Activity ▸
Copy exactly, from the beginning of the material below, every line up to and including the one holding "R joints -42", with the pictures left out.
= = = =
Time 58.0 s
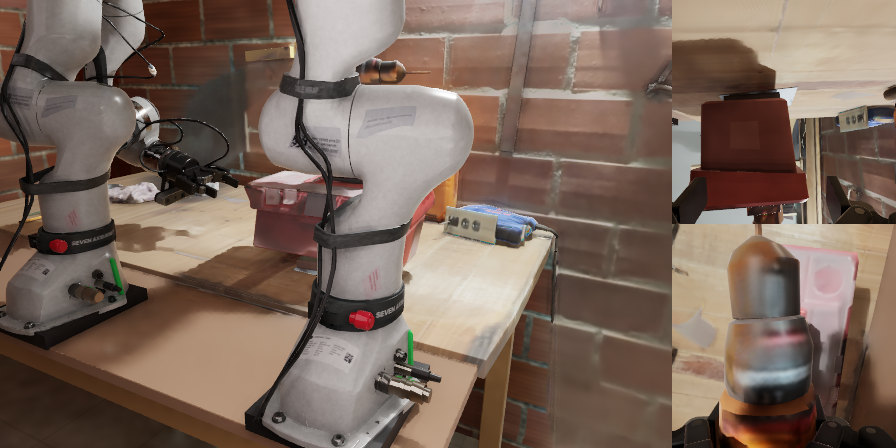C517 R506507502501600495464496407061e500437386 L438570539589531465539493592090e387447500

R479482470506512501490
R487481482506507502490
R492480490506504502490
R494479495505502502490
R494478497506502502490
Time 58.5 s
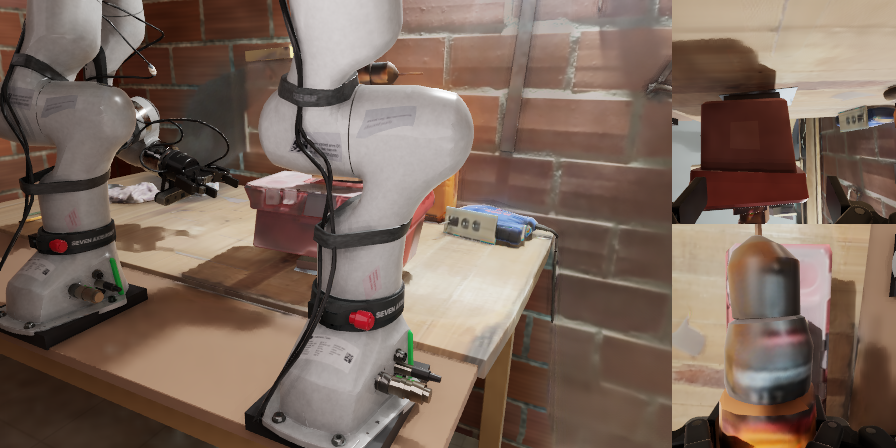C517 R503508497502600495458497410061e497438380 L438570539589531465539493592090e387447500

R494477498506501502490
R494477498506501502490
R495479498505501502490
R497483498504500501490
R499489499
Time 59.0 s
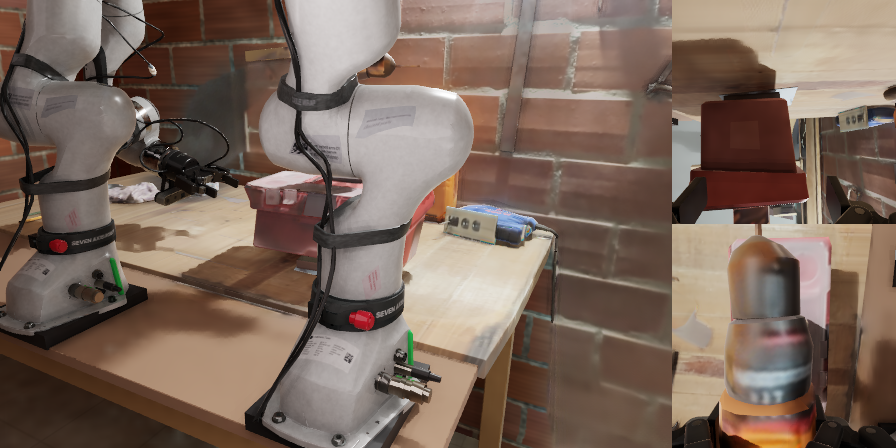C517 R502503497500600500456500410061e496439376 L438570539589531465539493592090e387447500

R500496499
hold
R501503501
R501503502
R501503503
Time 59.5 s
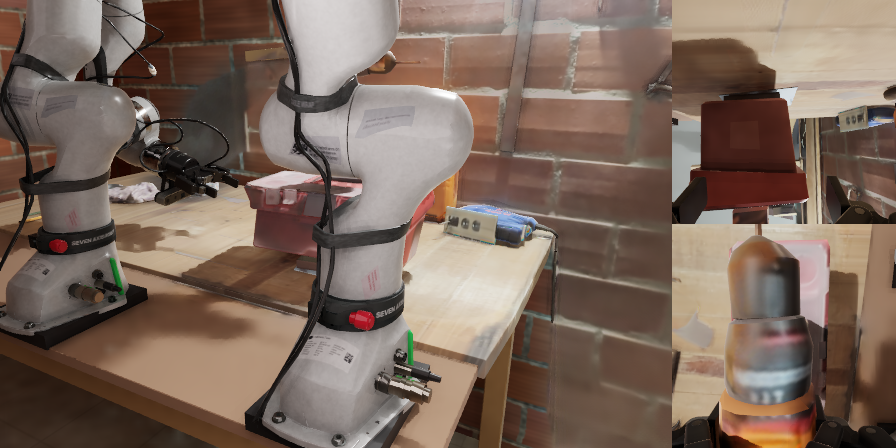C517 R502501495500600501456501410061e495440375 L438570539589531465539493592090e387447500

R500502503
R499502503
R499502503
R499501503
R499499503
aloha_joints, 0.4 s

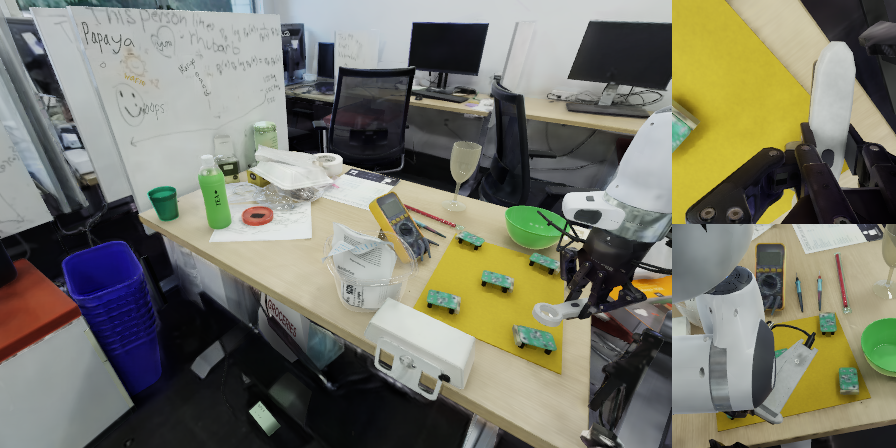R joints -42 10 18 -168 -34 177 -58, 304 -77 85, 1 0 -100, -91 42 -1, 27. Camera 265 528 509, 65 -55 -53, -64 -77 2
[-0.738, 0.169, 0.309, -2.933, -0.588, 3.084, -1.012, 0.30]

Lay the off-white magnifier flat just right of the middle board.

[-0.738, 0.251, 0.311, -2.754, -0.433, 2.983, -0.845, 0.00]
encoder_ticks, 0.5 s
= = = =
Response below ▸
Time 58.0 s
C517 R506507502501600495464496407061e500437386 L438570539589531465539493592090e387447500

R479482470506512501490
R487481482506507502490
R492480490506504502490
R494479495505502502490
R494478497506502502490
Time 58.5 s
C517 R503508497502600495458497410061e497438380 L438570539589531465539493592090e387447500

R494477498506501502490
R494477498506501502490
R495479498505501502490
R497483498504500501490
R499489499
Time 59.0 s
C517 R502503497500600500456500410061e496439376 L438570539589531465539493592090e387447500

R500496499
hold
R501503501
R501503502
R501503503
Time 59.5 s
C517 R502501495500600501456501410061e495440375 L438570539589531465539493592090e387447500

R500502503
R499502503
R499502503
R499501503
R499499503
aloha_joints, 0.4 s

R joints -42 10 18 -168 -34 177 -58, 304 -77 85, 1 0 -100, -91 42 -1, 27. Camera 265 528 509, 65 -55 -53, -64 -77 2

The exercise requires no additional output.